A more recent study, performed on Finnish men, makes a comparison between the selenium yeast supplementations of selenite and selenate in terms of levels of selenium glutathione peroxidase of blood platelets in plasma levels of blood and red blood cells (13). A daily supplementation of 200 ug of selenium during 16 weeks in one of its forms (plus placebo) indicates that the selenites and the selenates, but not selenium yeast, 30% increase in the activity of glutathione peroxidase platelets in the blood, compared with placebo by much less than the 70% found in previous studies.

The selenium yeast and selenium in selenite increase the plasma after 11 weeks of supplementation, from 1.39 umol / l to maximum values ​​of 2.15 and 1.58 umol / l respectively. Only selenium yeast became incorporated into red blood cells. The concentration of selenium in blood plasma, which had to reach a peak of activity of glutathione peroxidase platelet was 1.25-1.45 umol. Therefore, with the current intake of 100 mg / day in Finland, the activity of glutathione peroxidase is saturated in the plasma and red blood cells, and platelets almost saturated.

Ascorbic acid (vitamin C) may have a beneficial effect on the bioavailability of selenium (14), as measured by blood plasma levels and the activity of glutathione peroxidase in plasma.

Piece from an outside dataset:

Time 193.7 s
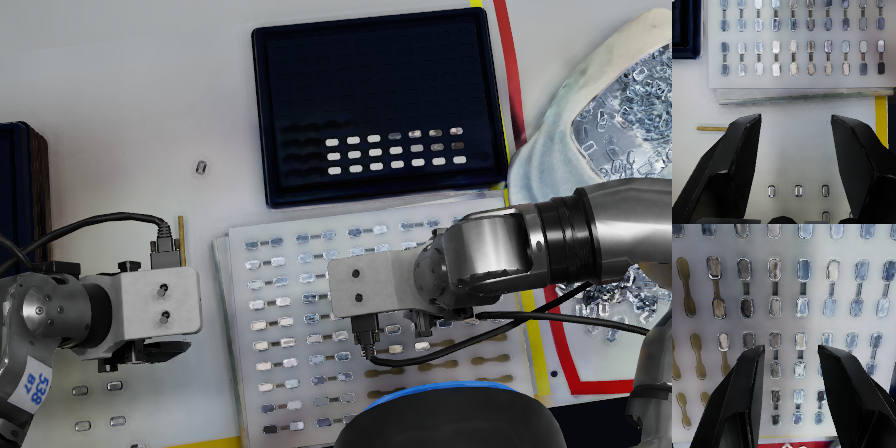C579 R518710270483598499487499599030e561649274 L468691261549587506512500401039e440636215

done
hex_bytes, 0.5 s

Four weeks of supplementation with 50 ug of selenium tid with meals, with and without 200 mg of ascorbic acid, indicated that the blood plasma levels were increased significantly over those treated with selenium in the form of sodium selenate, in those taking this amount of trace mineral as selenate more ascorbic acid, and in those treated with ascorbic acid alone. The highest levels were found in those who had taken selenium and ascorbic acid, and the lowest were those of patients treated with ascorbic acid alone. The activity of glutathione peroxidase blood responded similarly.

These results suggest that ascorbic acid has a beneficial effect on the bioavailability of selenium in foods with less effect on supplemental selenium in the form of selenate. Selenium is present in many foods ways, some of which are best absorbed in the presence of ascorbic acid. There is absolutely no argument in support of organic forms, although many pharmaceutical firms have promoted these substances as the only effective. Thus, both the organic and inorganic forms have the ability to provide essential selenium body.

Technically, selenates that selenites are best because of their chemical stability. Finland has one of the lowest dietary intakes of selenium worldwide and in an attempt to remedy this situation, an experiment was undertaken, which was added to the mineral fertilizers used on crops. In the group of men studied, their dietary intake was increased from 40 to 100 micrograms of selenium daily when fed agricultural products with selenium supplementation. The communication we have discussed (13) was a track that study, using the same group of men.

Since, with this intake, platelets, plasma and red blood cells, the activity levels of glutathione peroxidase are near or at their peak, this should be enough to cover the physiological and biochemical everyday . However, now analyze the relationship between intake of selenium and prevention of diseases, in cases where the amounts would be higher may be necessary for therapeutic purposes.